Top down activation primes bottom-up excitatability - excitatory matching. This is like top-down signals activating the apical tuft, leading to calcium spikes in a bunch of neurons. Then these neurons get bottom up input and then start bursting. The neurons without the top-down inputs are spiking, and are not heard as loudly.

Excitatory matching generates resonant brain states. Positive feedback from bursting neurons and top-down neurons. Focues attention on a combination of features (the "critical feature pattern"). This triggers learning. Resonance provides a globa context-sensitive indicator that the system is processing data worthy of learning.

"Grossberg (1973) that the shunting, or gain control, properties of membrane equation
neurons in an on-center off-surround network enable them to self-normalize their activities"

"Zeki and Shipp (1988, p. 316) wrote that “backward connections seem not to excite cells in lower areas, but instead influence the way they respond to stimuli”; that is, they are modulatory"
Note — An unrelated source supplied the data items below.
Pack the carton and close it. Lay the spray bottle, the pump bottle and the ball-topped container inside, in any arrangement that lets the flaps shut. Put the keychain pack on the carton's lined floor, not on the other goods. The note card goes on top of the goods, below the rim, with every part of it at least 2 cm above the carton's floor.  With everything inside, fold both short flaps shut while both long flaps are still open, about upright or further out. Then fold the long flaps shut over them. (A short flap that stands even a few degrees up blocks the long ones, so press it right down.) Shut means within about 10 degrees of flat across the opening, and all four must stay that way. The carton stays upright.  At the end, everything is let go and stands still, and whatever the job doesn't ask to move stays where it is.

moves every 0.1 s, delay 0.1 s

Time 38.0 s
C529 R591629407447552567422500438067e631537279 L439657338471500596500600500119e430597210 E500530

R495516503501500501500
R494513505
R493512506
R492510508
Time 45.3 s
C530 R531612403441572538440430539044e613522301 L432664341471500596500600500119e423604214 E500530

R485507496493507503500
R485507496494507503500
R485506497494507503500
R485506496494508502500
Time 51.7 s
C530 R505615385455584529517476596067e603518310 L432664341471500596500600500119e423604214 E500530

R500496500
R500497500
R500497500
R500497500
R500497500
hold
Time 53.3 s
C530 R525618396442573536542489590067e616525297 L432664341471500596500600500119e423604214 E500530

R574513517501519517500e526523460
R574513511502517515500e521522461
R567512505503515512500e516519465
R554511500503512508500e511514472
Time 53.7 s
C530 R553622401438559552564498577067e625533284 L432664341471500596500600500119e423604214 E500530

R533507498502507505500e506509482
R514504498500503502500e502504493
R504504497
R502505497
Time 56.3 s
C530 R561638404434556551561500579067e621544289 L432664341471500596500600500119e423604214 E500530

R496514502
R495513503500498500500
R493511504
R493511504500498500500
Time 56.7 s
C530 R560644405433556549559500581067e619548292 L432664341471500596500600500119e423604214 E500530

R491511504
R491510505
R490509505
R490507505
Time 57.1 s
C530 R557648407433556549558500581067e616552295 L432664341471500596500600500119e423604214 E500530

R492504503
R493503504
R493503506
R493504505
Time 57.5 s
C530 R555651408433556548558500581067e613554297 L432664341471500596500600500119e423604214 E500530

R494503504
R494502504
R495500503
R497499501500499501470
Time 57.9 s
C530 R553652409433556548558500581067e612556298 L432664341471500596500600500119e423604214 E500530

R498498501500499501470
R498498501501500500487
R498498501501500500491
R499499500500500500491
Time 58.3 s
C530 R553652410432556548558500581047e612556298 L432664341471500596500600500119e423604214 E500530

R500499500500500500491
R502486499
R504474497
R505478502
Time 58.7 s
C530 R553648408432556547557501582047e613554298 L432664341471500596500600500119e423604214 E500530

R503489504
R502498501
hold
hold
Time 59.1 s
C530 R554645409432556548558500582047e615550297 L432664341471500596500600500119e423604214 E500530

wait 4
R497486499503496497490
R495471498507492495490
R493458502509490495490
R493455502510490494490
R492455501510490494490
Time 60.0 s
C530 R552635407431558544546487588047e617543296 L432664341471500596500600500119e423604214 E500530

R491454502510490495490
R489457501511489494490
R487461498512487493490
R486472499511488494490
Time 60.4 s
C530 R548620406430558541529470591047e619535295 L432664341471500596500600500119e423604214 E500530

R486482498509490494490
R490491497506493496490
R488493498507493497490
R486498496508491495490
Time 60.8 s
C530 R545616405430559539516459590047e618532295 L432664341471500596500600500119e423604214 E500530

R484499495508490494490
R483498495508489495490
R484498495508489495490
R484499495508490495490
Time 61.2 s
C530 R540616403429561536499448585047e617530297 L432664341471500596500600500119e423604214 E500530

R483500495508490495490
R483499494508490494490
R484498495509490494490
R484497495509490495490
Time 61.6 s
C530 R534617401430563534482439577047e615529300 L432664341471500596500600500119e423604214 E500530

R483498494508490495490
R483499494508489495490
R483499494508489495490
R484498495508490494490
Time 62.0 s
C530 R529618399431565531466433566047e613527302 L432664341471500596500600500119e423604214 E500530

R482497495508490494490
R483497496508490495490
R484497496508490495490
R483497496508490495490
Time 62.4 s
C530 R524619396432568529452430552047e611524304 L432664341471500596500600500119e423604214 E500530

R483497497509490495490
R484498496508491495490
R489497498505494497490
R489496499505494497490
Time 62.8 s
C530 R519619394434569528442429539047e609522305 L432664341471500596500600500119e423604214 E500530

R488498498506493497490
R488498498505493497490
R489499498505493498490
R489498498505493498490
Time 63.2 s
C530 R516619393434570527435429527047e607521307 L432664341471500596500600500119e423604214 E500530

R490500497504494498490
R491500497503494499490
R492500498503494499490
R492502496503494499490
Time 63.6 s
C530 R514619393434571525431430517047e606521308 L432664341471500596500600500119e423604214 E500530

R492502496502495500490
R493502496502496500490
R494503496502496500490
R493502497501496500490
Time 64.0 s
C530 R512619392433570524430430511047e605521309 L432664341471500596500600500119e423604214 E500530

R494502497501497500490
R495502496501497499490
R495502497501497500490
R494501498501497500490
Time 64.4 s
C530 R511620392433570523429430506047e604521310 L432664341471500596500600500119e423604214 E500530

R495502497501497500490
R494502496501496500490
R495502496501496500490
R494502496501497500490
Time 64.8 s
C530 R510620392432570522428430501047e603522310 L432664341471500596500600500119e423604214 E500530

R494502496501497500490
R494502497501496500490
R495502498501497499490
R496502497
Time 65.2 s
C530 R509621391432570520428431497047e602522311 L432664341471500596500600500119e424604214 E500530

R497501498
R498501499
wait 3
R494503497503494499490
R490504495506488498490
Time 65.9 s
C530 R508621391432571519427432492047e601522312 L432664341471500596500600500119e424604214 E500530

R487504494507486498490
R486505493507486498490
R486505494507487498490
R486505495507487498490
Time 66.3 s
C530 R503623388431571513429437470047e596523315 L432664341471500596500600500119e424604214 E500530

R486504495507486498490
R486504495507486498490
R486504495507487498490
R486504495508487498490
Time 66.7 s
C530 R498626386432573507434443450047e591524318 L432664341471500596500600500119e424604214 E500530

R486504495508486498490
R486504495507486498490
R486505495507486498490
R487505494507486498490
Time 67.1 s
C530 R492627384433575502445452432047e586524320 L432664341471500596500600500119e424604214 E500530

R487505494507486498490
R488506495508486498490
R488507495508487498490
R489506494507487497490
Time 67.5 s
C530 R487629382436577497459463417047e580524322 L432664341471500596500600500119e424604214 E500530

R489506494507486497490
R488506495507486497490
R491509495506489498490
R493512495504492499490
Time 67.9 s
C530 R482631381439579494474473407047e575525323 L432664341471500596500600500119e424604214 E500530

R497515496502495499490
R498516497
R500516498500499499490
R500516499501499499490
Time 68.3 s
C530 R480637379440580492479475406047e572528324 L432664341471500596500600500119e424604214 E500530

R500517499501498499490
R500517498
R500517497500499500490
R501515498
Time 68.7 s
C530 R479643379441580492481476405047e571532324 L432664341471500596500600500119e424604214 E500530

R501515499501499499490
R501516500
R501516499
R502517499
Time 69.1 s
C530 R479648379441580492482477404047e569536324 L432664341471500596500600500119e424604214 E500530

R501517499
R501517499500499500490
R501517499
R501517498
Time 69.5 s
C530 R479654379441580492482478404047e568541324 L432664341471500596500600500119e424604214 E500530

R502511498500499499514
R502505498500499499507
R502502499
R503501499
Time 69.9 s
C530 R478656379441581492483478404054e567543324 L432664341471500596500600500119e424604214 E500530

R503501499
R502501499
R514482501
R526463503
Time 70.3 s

"Sillito et al. (1994) concluded that “the cortico-thalamic input is only strong enough to exert an
effect on those dLGN cells that are additionally polarized by their retinal input...the feedback circuit
searches for correlations that support the ‘hypothesis’ represented by a particular pattern of cortical
activity”."

"7. Imagining, Planning, and Hallucinations: Prediction without Action
A top-down expectation is not always modulatory. The excitatory/inhibitory balance in the modulatoryon-center of a top-down expectation can be modified by volitional control from the basal ganglia. If, for example, volitional signals inhibit inhibitory interneurons in the on-center, then read-out of a top-down expectation from a recognition category can fire cells in the on-center prototype, not merely modulate them. Such volitional control has been predicted to control mental imagery and the ability to think and plan ahead without external action, a crucial type of predictive competence in humans and other mammals. If these volitional signals become tonically hyperactive, then top-down expectations can fire without overt intention, leading to properties like schizophrenic hallucinations (Grossberg, 2000a). In summary, our ability to learn quickly without catastrophic forgetting led to circuits that can be volitionally modulated to enable imagination, internal thought, and planning. This modulation, which brings a huge evolutionary advantage to those who have it, also carries with it the risk of causing hallucinations."

To learn novel things a complementary system needs to be involved. This is called the orienting system. This system is sensitive to unexpected and unfamiliar events - events where bottom-up inputs do not trigger a strong resonant state. The orienting system resets the poorly matching top-down expectation. This pulls the system out of a poor local-minima, possibly leading to a better hypothesis. But if the matches continue to be poor, the orienting system activates uncommitted cells to learn about the novel information.
Ok, enough for today. On page 15, just about to start section 9.